Неожиданно землеройка яростно заверещала, никто и представить не мог, что столь крохотное создание способно издавать такие громкие звуки. Путники только таращили глаза в изумлении. Казалось, будто мышка зовёт кого-то там, внизу. Замолчала землеройка также внезапно. Не медля ни секунды, она бросилась обратно по канаве до камеры Лесовика, забежала внутрь и нырнула прямо в открытый рот шамана.
Тело колдуна содрогнулось, и он сел, затуманенным взором оглядывая всё вокруг, пока не увидел спутников.
– А вот и вы, – ослабевшим голосом произнёс шаман. – Я только что говорил с Болдхом.
* * *
Болдх проснулся от собственного крика. Тело покрыл липкий пот, странник дрожал от испуга и холода. Выпрямившись, он уставился в беспросветный сумрак ночи, сулящий беду. Последние обрывки сна ещё туманили разум и казались более реальными, чем пробуждение.
– Что за сон!.. – выдохнул Болдх, плотнее кутаясь в одеяло. По мере того, как ночные видения отступали, гром слышался всё тише.

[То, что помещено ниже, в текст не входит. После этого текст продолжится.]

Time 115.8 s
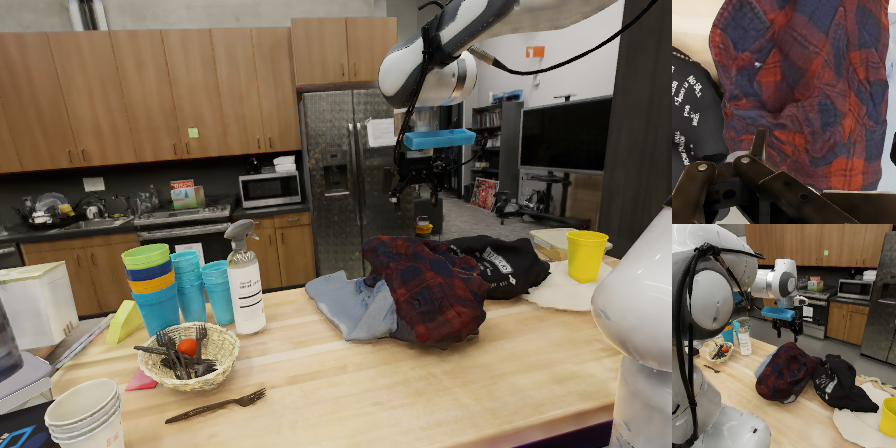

Гром! Он тоже был частью сна? Болдх прислушался. Никаких признаков грозы. Похоже, гром звучал только у него в голове.
Да, теперь, сосредоточившись, он различал отголоски грома. Точно, внутри.
Содрогаясь, странник быстро нащупал в седельной сумке сухую лучину, чтобы разжечь огонь. На месте костра ещё оставалось несколько светящихся угольков, и вскоре маленькое, но уверенное пламя уже радовало глаз, готовое прогнать прочь демонов ночи.
– Что происходит в моей голове? – произнёс вслух Болдх, согнувшись над потрескивающим огнём.
И чем больше он над этим задумывался, тем больше припоминалось. Поначалу видения были самыми обычными: бессмысленные образы, связанные с событиями прошедшего дня. Он как раз пребывал в приятной дрёме и уже готов был провалиться в глубокий безликий сон, когда кто-то прокричал: «Слушай!». Потом раздался раскат грома, а из сна вышел шаман и встал прямо перед странником. В глазах Лесовика полыхал огонь.
– Могу я чем-нибудь помочь? – выдохнул странник, тупо на него уставившись.
– Болдх, – настойчиво сказал колдун, – слушай внимательно. Времени мало.
Голос Лесовика казался гулким, словно странник слышал его из глубина колодца.
– Нас поймала Повелительница Могильников, и мы не можем выбраться. Ты должен вернуться за нами, Болдх. Ты должен...
Неожиданно колдун исчез, будто его прервали. На миг Болдх увидел стоящие кругом менгиры высоко в горах, которые напоминали древнейшие склепы. Хлестал неистовый чёрный дождь. Ветер завывал, и сквозь его порывы доносились отчаянные, испуганные голоса, но разбушевавшаяся стихия превращала их в демонические завывания.
Затем яркая вспышка молнии на мгновение осветила горную вершину, и Болдху показалось, что это не менгиры, а высоченные фигуры, великаны, с головы до ног облачённые в серые одеяния. Именно они вызвали бурю, чтобы та унесла молящие голоса прочь. Потом и это видение исчезло.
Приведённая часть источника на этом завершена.